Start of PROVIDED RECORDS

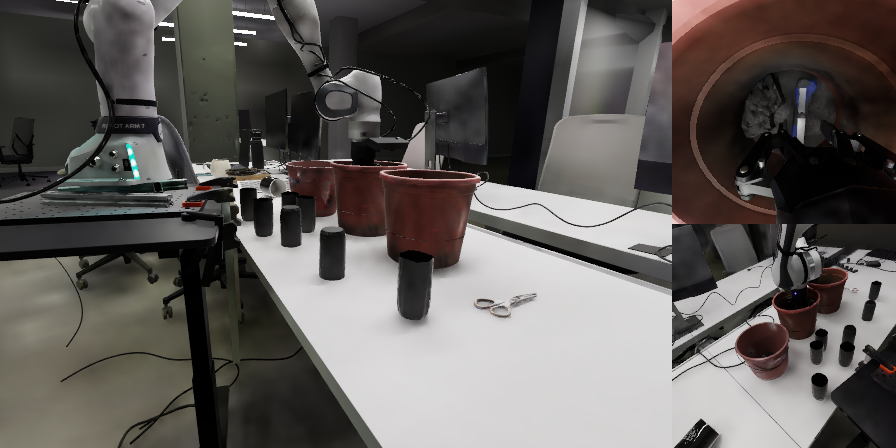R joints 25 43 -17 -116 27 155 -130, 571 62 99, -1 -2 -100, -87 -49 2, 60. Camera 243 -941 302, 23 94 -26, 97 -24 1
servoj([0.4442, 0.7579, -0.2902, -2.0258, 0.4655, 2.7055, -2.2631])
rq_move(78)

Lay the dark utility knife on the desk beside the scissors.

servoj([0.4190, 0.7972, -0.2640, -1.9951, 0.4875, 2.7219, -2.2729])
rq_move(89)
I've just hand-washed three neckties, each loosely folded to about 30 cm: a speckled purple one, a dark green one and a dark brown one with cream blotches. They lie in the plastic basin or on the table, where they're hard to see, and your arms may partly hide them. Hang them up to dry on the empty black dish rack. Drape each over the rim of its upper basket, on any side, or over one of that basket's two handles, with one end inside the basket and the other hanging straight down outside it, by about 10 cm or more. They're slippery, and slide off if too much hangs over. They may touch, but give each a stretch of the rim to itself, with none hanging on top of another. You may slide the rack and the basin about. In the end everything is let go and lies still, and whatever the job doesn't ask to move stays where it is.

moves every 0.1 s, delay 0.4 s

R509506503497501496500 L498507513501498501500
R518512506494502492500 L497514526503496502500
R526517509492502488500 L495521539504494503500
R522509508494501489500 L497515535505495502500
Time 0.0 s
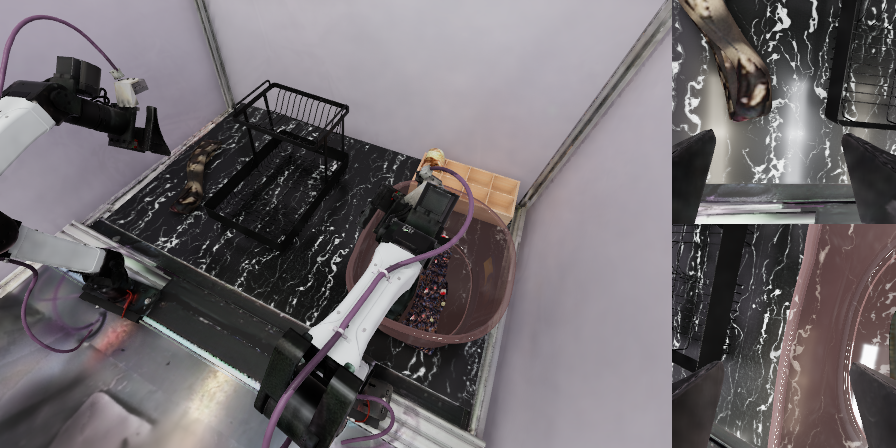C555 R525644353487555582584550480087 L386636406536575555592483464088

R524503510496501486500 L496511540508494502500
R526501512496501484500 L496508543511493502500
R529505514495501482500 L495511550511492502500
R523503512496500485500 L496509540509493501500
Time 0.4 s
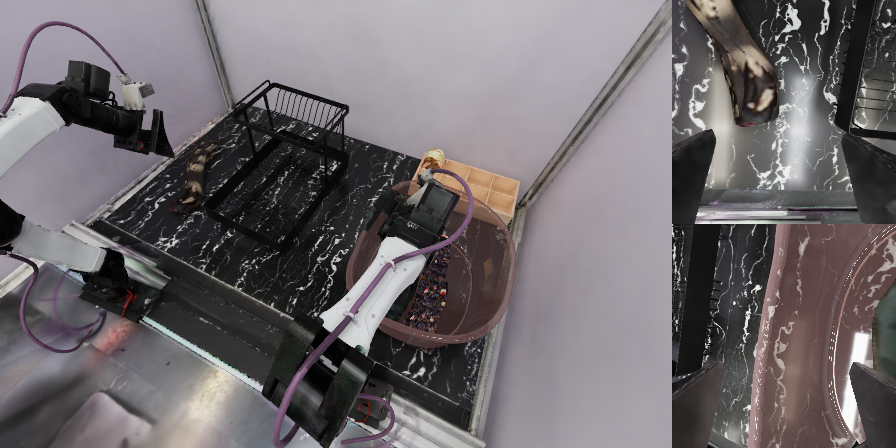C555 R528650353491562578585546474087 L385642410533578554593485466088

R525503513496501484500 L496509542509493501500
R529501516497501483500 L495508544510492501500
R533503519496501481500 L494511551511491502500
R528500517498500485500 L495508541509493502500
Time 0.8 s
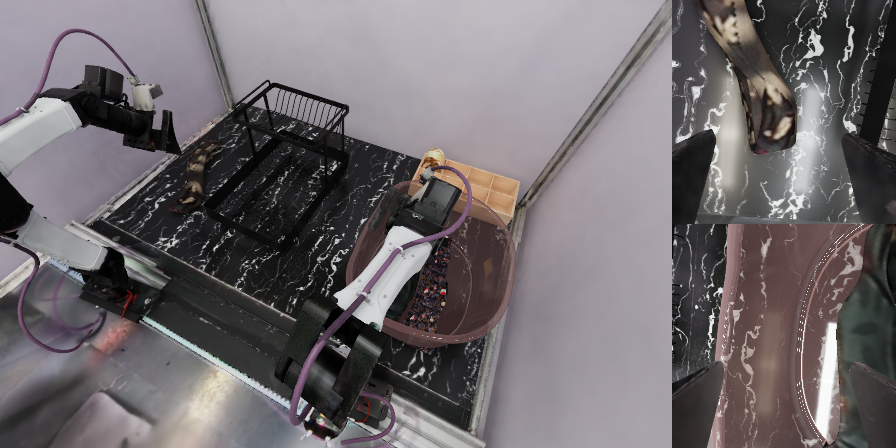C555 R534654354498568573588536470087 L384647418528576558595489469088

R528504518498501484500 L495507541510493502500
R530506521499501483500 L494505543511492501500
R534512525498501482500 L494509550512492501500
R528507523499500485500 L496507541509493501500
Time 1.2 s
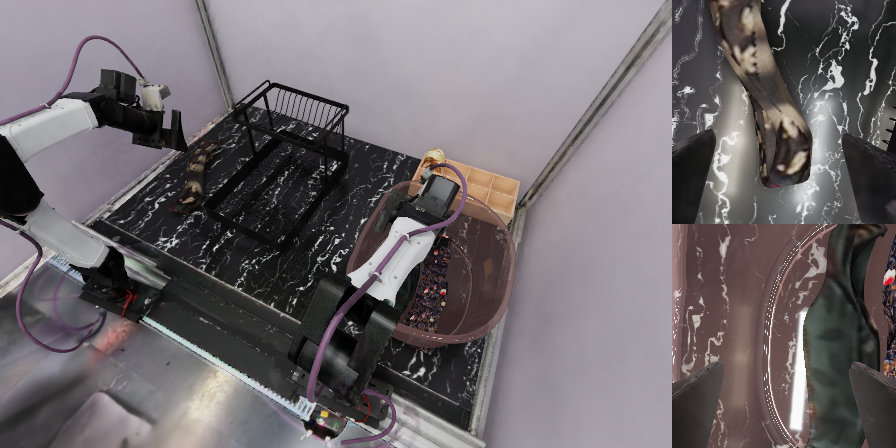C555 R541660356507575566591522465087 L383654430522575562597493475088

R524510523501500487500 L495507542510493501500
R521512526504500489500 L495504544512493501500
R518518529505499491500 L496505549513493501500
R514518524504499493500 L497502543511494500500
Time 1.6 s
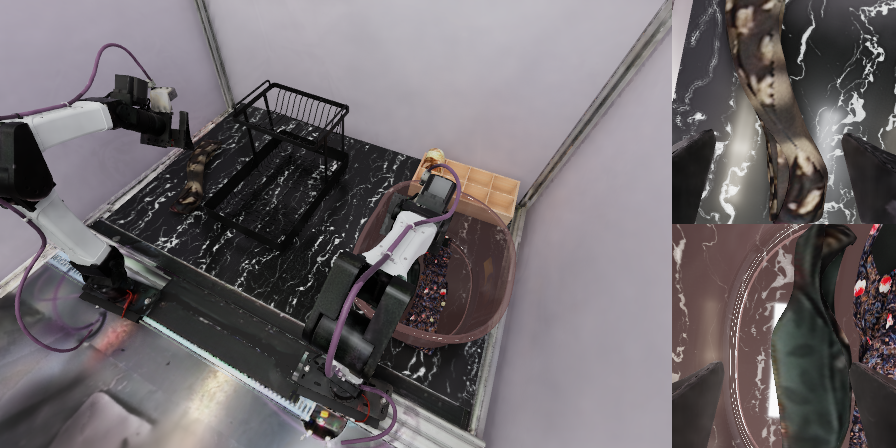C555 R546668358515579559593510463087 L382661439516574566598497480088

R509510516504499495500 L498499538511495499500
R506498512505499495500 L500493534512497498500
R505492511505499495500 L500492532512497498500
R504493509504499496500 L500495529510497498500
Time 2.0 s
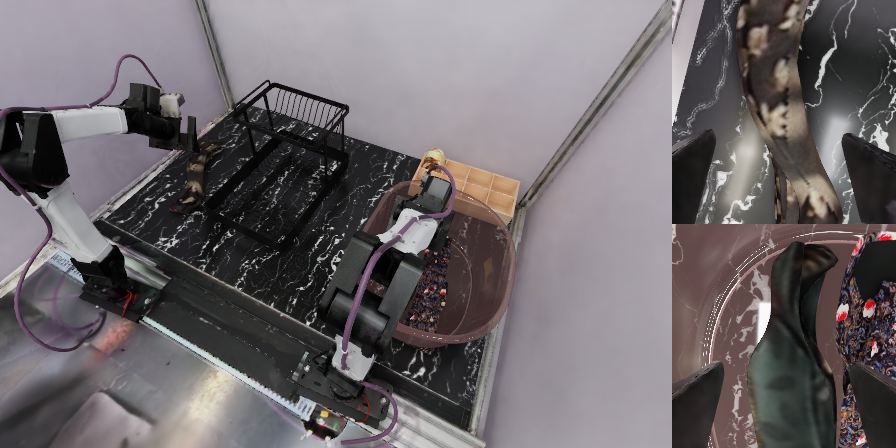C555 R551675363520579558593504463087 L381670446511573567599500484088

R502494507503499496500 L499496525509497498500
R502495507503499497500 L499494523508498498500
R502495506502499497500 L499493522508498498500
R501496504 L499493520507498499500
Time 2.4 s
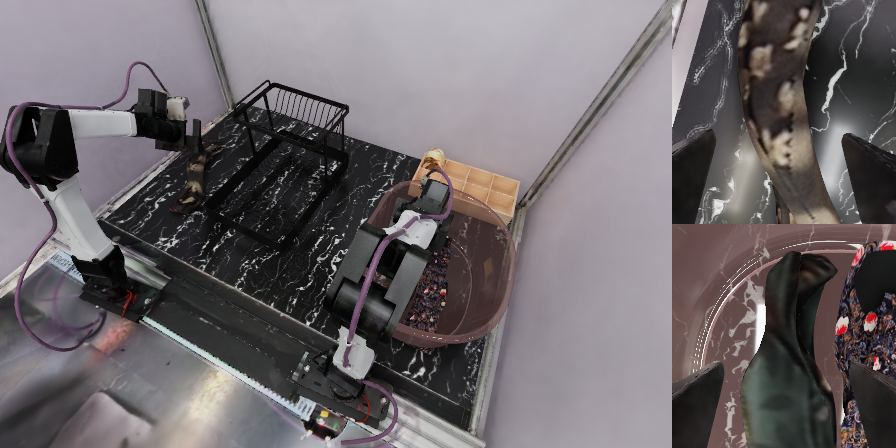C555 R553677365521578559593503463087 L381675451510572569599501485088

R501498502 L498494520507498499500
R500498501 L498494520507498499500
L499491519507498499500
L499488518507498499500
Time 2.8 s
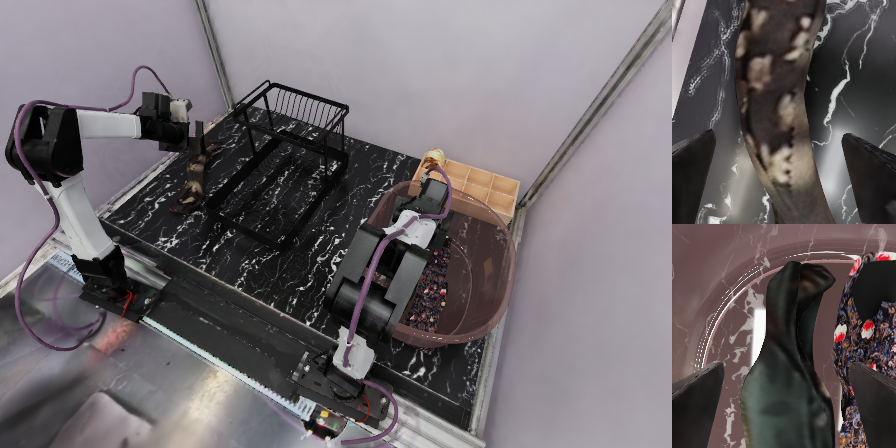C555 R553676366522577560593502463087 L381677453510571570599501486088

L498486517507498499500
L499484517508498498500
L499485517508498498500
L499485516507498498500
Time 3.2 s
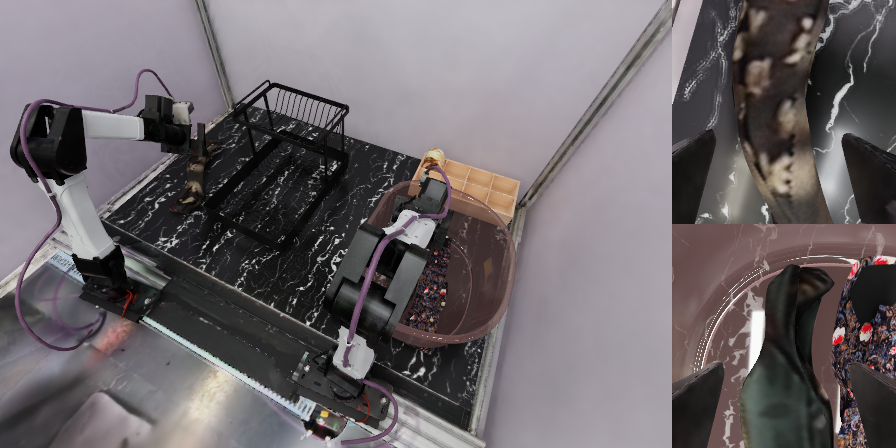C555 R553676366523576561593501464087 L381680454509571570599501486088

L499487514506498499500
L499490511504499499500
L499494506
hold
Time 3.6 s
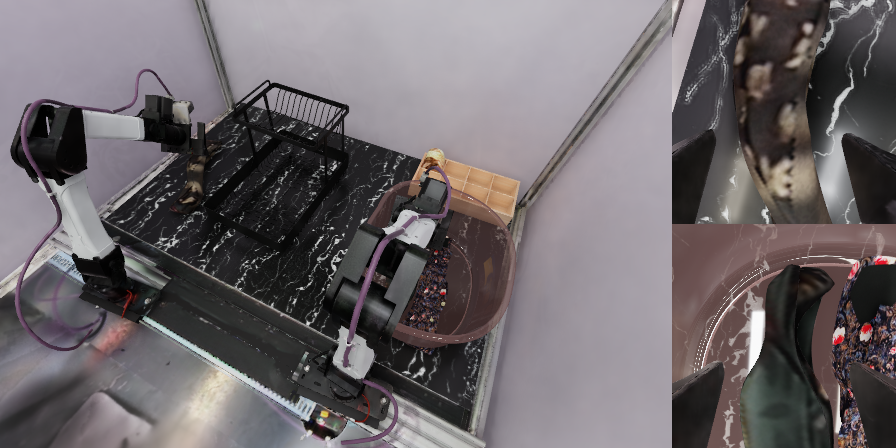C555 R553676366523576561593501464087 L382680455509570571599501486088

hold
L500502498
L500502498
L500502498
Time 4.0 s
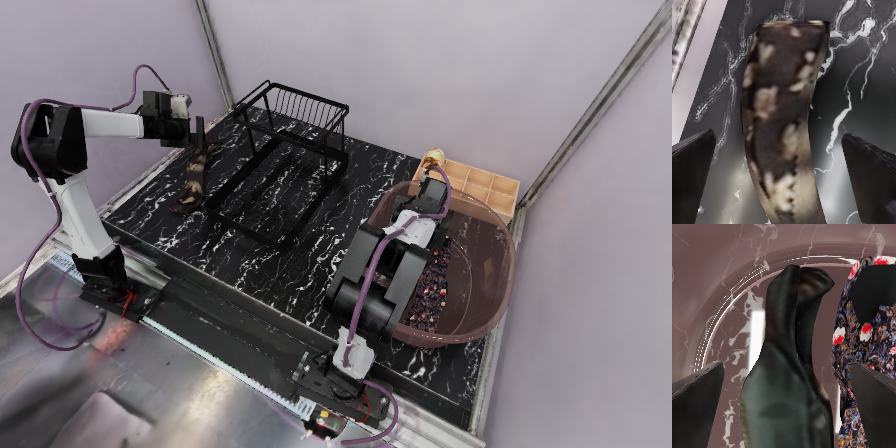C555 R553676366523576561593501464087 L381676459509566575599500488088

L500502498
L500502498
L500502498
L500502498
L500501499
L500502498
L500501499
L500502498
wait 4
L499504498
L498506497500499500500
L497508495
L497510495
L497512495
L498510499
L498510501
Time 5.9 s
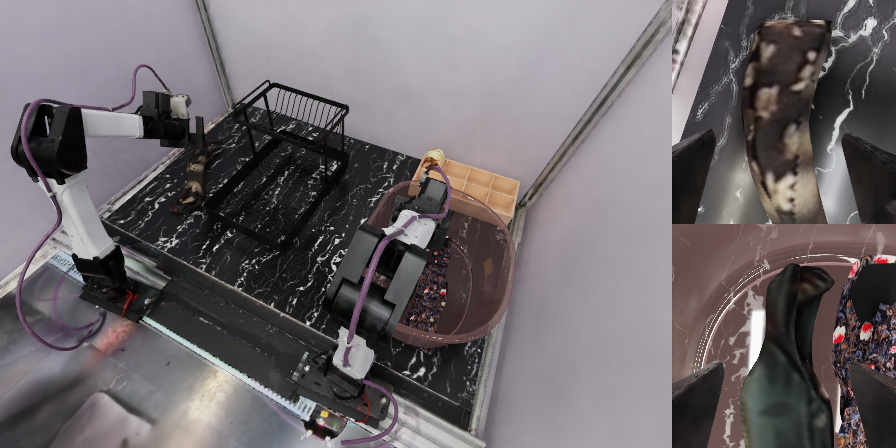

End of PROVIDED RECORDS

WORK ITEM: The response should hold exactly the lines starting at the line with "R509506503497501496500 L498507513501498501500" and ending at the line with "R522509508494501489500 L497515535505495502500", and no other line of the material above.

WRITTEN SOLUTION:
R509506503497501496500 L498507513501498501500
R518512506494502492500 L497514526503496502500
R526517509492502488500 L495521539504494503500
R522509508494501489500 L497515535505495502500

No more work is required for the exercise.